Day by day Russia's economic circumstances are changing for the worse, as new uncertainties assail its political leadership. The Prime Minister, Mr Yevgeny Primakov, has announced an economic plan emphasising tax cuts, price controls for selected goods and credits for ailing industries and agriculture. Money will be printed to pay wage arrears. The plan is an interim measure, which has not gained the confidence of negotiators from the International Monetary Fund. They say a credible Budget for next year must be published before they will release funds agreed after Russia's effective default on some of its external debts last August. There is little confidence that a more comprehensive default can be avoided as the country faces into the winter months.
That Mr Primakov is effectively taking over from the ailing President Yeltsin has now been openly stated by government spokesmen. He stood in for the President at a meeting last week with the EU in Austria and has assumed a high profile in the Russian media. Many believe he will agree to stand as Mr Yeltsin's successor when and if the President stands down in 2000 - or before that if ill-health forces him to resign. Such a scenario has upset the other contenders for the office, but it does not surprise long-time observers of this canny and skilful politician, who commands support across most of the political spectrum. His skills are sorely needed at this juncture in Russia's history, but they will be severely tested by the profoundly difficult problems facing his government.

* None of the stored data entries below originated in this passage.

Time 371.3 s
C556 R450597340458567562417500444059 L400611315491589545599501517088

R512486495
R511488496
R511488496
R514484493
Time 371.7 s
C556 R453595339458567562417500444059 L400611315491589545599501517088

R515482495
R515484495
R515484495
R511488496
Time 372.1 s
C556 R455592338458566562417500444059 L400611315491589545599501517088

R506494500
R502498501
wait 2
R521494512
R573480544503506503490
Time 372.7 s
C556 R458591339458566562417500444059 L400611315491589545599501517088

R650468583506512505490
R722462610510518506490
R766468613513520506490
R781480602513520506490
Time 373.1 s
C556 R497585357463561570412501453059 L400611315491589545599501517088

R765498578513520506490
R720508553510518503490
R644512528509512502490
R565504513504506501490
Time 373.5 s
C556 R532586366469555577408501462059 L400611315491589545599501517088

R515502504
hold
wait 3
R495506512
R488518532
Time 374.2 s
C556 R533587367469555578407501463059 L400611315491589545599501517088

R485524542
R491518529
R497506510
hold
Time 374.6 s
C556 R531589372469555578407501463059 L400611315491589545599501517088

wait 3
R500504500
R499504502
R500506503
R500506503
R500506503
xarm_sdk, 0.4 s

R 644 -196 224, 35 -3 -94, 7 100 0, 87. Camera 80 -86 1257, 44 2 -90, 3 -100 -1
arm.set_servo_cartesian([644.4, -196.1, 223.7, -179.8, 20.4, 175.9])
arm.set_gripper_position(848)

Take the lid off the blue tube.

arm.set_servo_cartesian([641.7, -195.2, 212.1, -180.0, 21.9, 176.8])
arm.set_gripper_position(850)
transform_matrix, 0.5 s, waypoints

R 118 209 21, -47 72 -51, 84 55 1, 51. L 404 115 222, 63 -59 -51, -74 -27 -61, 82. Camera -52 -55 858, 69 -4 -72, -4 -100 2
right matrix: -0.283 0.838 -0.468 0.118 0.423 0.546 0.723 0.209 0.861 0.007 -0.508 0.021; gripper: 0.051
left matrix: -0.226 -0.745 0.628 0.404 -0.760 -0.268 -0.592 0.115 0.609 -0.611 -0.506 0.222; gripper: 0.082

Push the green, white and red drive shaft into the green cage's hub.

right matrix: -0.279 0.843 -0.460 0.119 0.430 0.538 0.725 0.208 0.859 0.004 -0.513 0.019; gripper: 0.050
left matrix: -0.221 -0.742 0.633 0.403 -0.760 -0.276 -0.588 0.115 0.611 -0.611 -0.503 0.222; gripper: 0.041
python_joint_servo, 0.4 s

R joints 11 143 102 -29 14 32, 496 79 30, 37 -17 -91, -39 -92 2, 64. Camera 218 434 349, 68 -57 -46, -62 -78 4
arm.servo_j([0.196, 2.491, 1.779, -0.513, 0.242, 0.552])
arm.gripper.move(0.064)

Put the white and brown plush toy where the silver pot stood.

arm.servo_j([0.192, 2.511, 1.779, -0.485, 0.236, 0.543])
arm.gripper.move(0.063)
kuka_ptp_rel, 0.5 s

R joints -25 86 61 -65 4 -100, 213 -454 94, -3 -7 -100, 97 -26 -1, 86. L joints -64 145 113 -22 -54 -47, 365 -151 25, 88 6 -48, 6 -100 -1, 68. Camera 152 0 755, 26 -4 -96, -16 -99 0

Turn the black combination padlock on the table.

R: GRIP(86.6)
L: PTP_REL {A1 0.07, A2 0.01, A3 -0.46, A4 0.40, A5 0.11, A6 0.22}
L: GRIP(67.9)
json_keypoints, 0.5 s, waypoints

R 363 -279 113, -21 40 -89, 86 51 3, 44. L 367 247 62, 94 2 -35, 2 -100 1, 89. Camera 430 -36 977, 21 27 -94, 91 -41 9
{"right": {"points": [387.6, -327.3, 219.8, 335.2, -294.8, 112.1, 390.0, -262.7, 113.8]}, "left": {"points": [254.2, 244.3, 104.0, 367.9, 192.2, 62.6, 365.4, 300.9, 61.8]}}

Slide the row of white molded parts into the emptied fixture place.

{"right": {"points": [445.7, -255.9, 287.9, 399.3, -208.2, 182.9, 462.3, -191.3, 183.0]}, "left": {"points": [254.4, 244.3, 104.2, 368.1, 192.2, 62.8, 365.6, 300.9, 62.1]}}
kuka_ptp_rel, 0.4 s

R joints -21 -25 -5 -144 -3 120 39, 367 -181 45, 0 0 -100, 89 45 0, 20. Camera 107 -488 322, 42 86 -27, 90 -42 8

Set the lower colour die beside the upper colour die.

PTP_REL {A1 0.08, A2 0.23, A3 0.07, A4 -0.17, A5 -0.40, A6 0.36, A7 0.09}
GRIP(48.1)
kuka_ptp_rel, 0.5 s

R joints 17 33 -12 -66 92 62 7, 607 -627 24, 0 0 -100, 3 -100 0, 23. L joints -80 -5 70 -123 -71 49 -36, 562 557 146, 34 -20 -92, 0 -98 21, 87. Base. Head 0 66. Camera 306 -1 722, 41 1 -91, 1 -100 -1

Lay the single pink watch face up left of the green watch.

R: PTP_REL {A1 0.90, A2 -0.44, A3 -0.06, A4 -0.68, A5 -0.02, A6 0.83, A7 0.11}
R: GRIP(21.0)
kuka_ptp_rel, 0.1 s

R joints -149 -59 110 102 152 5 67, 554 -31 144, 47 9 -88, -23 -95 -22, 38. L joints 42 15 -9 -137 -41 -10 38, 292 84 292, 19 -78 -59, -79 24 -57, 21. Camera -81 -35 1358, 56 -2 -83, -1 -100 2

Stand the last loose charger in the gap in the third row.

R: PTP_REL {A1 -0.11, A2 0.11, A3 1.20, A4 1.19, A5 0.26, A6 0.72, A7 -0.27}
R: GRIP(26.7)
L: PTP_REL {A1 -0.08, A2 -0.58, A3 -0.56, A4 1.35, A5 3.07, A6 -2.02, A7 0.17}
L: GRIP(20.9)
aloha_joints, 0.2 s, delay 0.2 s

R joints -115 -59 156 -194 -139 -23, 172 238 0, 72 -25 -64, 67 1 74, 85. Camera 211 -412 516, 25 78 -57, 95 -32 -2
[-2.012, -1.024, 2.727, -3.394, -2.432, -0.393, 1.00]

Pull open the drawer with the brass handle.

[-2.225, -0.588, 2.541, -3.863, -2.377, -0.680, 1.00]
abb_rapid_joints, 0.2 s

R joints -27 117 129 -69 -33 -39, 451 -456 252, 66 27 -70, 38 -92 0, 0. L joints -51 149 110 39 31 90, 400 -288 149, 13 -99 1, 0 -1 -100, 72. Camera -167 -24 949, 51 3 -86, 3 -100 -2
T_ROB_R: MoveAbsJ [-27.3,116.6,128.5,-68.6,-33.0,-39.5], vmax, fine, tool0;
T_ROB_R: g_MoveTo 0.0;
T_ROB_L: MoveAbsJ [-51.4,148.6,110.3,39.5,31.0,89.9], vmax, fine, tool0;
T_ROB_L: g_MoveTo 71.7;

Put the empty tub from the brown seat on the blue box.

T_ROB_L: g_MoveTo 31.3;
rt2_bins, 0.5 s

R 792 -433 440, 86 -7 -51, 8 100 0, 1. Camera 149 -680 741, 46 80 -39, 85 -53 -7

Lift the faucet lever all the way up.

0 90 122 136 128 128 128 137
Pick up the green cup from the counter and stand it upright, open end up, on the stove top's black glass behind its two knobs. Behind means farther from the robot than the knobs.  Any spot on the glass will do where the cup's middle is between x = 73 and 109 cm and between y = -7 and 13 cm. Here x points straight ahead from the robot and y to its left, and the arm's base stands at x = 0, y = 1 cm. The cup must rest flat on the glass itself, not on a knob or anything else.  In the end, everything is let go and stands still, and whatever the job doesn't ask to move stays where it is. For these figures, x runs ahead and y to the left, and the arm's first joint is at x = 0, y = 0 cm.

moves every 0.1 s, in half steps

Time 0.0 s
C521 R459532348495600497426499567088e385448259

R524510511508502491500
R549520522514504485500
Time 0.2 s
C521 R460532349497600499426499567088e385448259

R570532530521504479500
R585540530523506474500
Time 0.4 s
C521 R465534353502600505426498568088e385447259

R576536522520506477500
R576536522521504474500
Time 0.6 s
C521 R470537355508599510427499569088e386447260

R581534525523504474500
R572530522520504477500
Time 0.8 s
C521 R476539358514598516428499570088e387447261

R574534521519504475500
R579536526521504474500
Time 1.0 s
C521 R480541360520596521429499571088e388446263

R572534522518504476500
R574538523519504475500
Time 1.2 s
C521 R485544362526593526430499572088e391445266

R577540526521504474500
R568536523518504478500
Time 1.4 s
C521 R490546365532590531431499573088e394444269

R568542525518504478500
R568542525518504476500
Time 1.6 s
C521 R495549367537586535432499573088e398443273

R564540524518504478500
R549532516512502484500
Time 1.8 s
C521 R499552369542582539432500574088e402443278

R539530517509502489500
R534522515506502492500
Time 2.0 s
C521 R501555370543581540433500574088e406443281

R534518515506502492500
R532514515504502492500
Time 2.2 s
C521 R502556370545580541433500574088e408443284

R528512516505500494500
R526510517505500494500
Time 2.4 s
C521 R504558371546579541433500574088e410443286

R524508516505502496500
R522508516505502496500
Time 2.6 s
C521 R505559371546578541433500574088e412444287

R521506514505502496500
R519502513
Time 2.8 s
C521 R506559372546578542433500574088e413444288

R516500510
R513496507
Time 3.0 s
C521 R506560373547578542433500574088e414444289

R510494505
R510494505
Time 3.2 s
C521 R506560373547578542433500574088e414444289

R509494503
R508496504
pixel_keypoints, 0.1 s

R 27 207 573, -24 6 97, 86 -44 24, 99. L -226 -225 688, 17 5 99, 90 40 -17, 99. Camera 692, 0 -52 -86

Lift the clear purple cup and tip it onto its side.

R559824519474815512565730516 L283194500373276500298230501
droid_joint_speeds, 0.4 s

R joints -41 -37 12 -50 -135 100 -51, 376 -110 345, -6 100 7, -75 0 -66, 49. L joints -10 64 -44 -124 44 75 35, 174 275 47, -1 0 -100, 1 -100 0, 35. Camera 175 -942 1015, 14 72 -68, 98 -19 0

Aside from his own uncertain constitutional position, these include a host of structural weaknesses and shortcomings. They were conveniently summarised by Mr Primakov last week. He said he would restore order to the Budget; defend property rights; enforce tax payments; and clamp down on the shadow economy. The government's tax revenues come to a mere 6 per cent of the country's gross domestic product - one of the lowest rates in the world. They will cover only half the government's planned expenditure for that period. Such fiscal feebleness makes it difficult indeed to mobilise resources, whether to repay international debts, to fund food imports, to pay huge arrears in wages and salaries or to shore up industries. Mr Primakov's undertaking to print money is not surprising in these circumstances; his commitment to avoid inflation is not to be believed.
Mr Primakov is hardly in a position to organise substantial reforms in the system of government so as to make the Budget credible, as the IMF demands. Tax collection has become prey to competition between the industrial magnates and mafia who profited so enormously from the privatisation of State assets and is a very dangerous occupation indeed. These magnates are intimately bound up with the Yeltsin regime. They have so far displayed little or no sign of becoming a quasi-normal investing capitalist class, as expected by the ideologues of transition. Rather have they sent their money outside the country. Mr Primakov could surprise so far as his commitment to reform is concerned; but he has precious little scope to escape from pure crisis management and depends on a coalition between liberal reformers and communists. Things are likely to get worse before they get better in Russia. The effects will not be confined within its own borders.